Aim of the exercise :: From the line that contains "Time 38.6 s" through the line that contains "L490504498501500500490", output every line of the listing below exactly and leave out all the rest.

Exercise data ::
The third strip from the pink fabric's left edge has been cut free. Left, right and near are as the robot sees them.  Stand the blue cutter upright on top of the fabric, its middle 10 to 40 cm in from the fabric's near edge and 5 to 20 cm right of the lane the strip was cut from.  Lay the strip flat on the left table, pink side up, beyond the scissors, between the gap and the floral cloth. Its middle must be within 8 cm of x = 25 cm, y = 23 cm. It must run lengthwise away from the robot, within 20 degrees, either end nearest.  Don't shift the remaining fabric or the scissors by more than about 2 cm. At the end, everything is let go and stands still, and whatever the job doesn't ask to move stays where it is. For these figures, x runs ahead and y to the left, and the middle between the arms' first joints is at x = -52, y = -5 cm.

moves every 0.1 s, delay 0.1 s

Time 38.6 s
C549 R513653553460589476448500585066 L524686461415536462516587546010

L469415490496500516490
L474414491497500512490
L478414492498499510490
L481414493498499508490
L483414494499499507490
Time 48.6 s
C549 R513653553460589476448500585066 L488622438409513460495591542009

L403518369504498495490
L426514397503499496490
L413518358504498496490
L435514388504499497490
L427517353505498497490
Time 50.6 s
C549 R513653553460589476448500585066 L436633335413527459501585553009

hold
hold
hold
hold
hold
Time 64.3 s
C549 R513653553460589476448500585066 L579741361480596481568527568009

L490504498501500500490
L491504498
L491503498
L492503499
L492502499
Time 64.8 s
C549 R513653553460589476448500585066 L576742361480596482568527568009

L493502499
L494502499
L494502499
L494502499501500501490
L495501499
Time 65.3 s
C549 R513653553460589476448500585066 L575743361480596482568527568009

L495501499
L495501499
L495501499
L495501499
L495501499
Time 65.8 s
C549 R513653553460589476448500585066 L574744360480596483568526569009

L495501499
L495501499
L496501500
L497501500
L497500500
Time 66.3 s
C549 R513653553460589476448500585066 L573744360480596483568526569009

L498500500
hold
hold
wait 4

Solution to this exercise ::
Time 38.6 s
C549 R513653553460589476448500585066 L524686461415536462516587546010

L469415490496500516490
L474414491497500512490
L478414492498499510490
L481414493498499508490
L483414494499499507490
Time 48.6 s
C549 R513653553460589476448500585066 L488622438409513460495591542009

L403518369504498495490
L426514397503499496490
L413518358504498496490
L435514388504499497490
L427517353505498497490
Time 50.6 s
C549 R513653553460589476448500585066 L436633335413527459501585553009

hold
hold
hold
hold
hold
Time 64.3 s
C549 R513653553460589476448500585066 L579741361480596481568527568009

L490504498501500500490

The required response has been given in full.